Congress could leave millions of children without health care
While Republican leaders in Congress and the White House figure out their next moves on repealing and replacing the Affordable Care Act, it is important to not lose sight of another major program that faces a funding deadline: Sept. 30 is when funds run out on the Children’s Health Insurance Program (CHIP).
If Congress fails to act by this date, funds that flow from the federal government to the states will eventually dry up, as soon as early 2018, leaving millions of children without health coverage.
While not as well-known as Medicare or Medicaid, CHIP has been vital for providing health coverage for children in families that make too much to qualify for Medicaid, but not enough to afford health insurance. It is every bit as important as the other two programs in forming a safety net that protects people and families.
And unlike the entitlement programs that many conservatives find so objectionable, because they provide a benefit without any attached responsibility, CHIP is helping working families; it is keeping people employed and contributing tax dollars.
How we got here
As of last year, CHIP covered 8.4 million children nationwide. Like Medicaid, it is state-administered but jointly funded with the federal government. The federal government contributes a higher percentage of the cost of the program than it does with Medicaid. In my home state of Massachusetts, the federal government picks up 88 percent of the cost of the program.
The program is a relative bargain for the federal government, costing $9.7 billion in Federal Fiscal Year 2015. When one considers the early medical screenings and primary care the program provides to a population that otherwise would have no access to it, the true cost is likely considerably less. Screenings and well-child visits identify potential issues early on, lowering the treatment cost because these issues are caught early.
According to the Kaiser Family Foundation, the percentage of children getting well-child checkups is in the mid-80 percent range for those with public and employer-sponsored insurance. That rate drops to just over half for the uninsured. Without CHIP, children will miss out on key preventive care, and that will set them and their families back considerably.
The program helps children maintain their health, but it does something even more important: by identifying medical and developmental issues up front, it enables the success of children in school, and that early success can be the difference between being trapped in, and leaving, a cycle and family history of low-income employment.
Most people, conservatives and liberals alike, support using government dollars to invest in people, enabling them to overcome obstacles, achieve educational and vocational goals, and become meaningful contributors to society.
Giving people access to health care is so much more than ensuring people get medical attention when they need it. It puts them on the same footing as those with higher incomes and it gives them the same set of opportunities.
When it comes to children, the notion of a health care “investment” comes into even sharper focus for two reasons: children generally cost much less to cover than adults and seniors; and if we must justify children’s health care according to a bottom-line formula, the return on that investment gets paid out over many decades.
A child helped by CHIP who is able to perform well in school and meet their growth and development milestones, will likely have four decades of contributing to our economy and the strength of our nation before becoming eligible for any kind of government “assistance” in the form of Medicare or Social Security.
Compare that to the child who has an undiagnosed vision deficit or hearing impairment who cannot keep up in class, falls far behind, and eventually drops out of school. They are exponentially more likely to depend on the government sooner.
Before CHIP’s creation two decades ago, children in low-income working families routinely had no access to primary care. When they got very sick, they presented at hospital emergency departments requiring high cost care.
CHIP has opened up a new world to these children and their families. They are able to manage chronic illnesses which are more common among lower-income families, such as asthma, staying healthier and experiencing fewer missed days of schools. CHIP has narrowed a health care disparities gap.
The rate of uninsured children has fallen from 14 percent to five percent over the last 20 years.

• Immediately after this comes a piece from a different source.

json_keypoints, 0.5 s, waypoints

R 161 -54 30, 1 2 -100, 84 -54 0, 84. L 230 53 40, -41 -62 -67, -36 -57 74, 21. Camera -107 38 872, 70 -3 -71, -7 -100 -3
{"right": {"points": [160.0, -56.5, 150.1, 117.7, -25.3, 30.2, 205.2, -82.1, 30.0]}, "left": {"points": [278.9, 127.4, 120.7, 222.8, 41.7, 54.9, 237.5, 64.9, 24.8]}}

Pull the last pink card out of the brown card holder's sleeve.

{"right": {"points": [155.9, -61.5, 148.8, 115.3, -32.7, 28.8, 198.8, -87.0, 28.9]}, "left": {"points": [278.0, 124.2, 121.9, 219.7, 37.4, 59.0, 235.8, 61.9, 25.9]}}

Yes, we have more work to do in getting that five percent down further, but moving in the opposite direction, which will surely happen if Congress fails to re-authorize CHIP, and fast, will greatly undermine children’s health care in America.
It will also undermine the success of welfare reform, as more low-income families realize that welfare and its Medicaid benefit are their only avenue to health care coverage. And it will create needless suffering among families, and their children, looking merely for a hand up — an even shot at finding success as those with higher incomes have.
Congress needs to prioritize passage of the CHIP re-authorization. It needs to acknowledge the success of this relatively low-cost program — and the vision that led to its creation in 1997 — in fulfilling values of equality that our nation holds dear.
Gerard A. Vitti is the founder and CEO of Healthcare Financial, Inc.